Model dan Tipe dalam
Sistem Peradilan Pidana
Menurut Herbert L. Packer
Sistem peradilan pidana mengenal beberapa
model untuk menjalankan proses peradilan dalam mencapai tujuan sistem peradilan pidana.
Packer menegaskan, bahwa akan ada lebih dari
satu model normative, tetapi tidak akan lebih dari dua model saja.

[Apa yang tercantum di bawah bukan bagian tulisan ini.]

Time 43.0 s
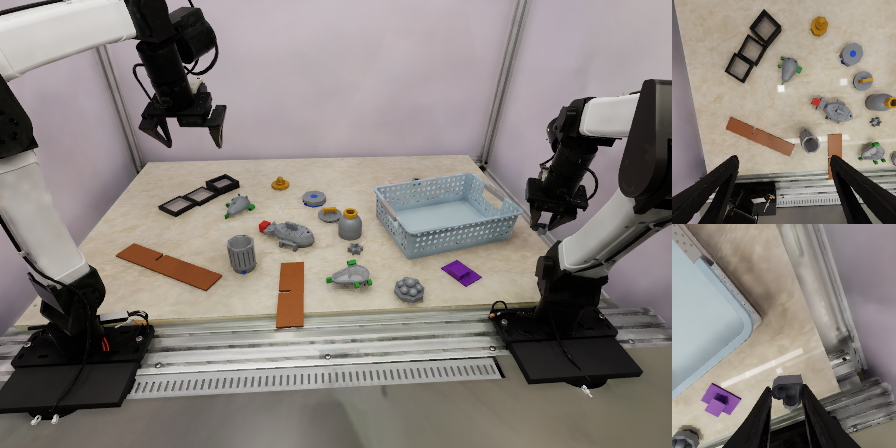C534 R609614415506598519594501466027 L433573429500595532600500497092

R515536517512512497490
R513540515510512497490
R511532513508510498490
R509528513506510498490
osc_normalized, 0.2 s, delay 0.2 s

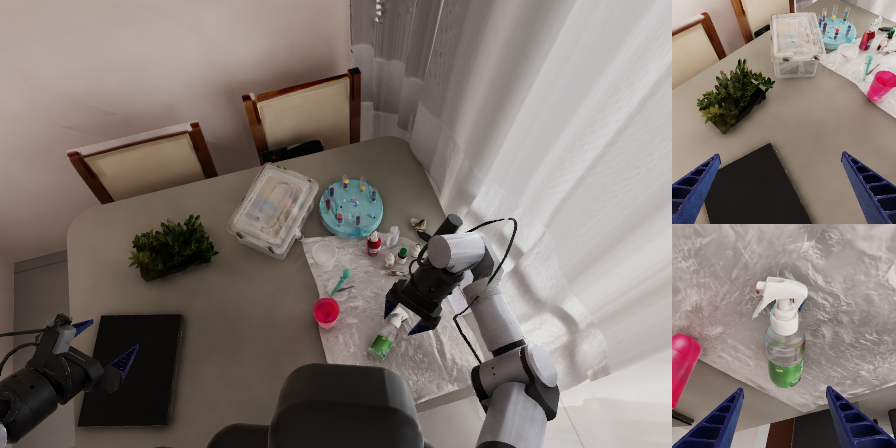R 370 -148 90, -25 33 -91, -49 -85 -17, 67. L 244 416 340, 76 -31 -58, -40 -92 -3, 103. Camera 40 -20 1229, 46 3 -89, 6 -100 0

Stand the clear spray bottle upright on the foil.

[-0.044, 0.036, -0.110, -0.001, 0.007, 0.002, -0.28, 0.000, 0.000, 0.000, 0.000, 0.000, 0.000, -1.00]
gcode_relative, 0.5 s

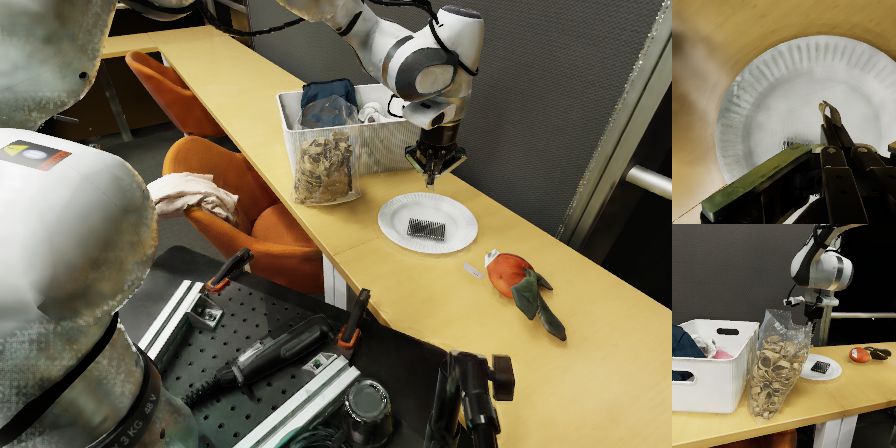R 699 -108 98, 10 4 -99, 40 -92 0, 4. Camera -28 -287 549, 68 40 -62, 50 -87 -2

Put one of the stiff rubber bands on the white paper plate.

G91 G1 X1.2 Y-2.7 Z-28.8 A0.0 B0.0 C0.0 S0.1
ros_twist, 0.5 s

Kedua model tersebut adalah the due process model dan the crime control model.
The Due Process Model
Ciri-ciri dari model ini adalah:
1. Setiap perkara akan diajukan ke persidangan; 2. Bertitik tolak pada nilai anti kekuasaan dengan
berpegang pada prinsip equality before the law;
3. Lebih mengutamakan sanksi pidana
Crime Control Model
Ciri-ciri crime control model:
1. Tindakan represif terhadap suatu tindakan kriminal merupakan fungsi terpenting dari suatu proses peradilan;
2. Asas praduga bersalah atau presumption of guilty akan menyebabkan sistem ini
dilaksanakan secara efisien.
Menurut Samuel Walker
Pembagian model-model sistem peradilan pidana menurut Packer tersebut adalah pembagian klasik dalam sistem peradilan dan merupakan hasil
konflik dari pemikiran antara punishment atau
rehabilitation.
Menurut John Griffith
John Griffith memperkenalkan model lain dalam sistem peradilan pidana, yaitu familiy model.
Model ini merupakan reaksi terhadap adversary
model, yang dipandang tidak menguntungkan. Model kekeluargaan menempatkan pelaku tindak pidana
tidak sebagai musuh masyarakat, melainkan
dipandang sebagai anggota keluarga yang harus dimarahi guna mengendalikan kontrol pribadinya, tetapi tidak boleh ditolak atau diasingkan, semua dilandasi dengan semangat cinta kasih.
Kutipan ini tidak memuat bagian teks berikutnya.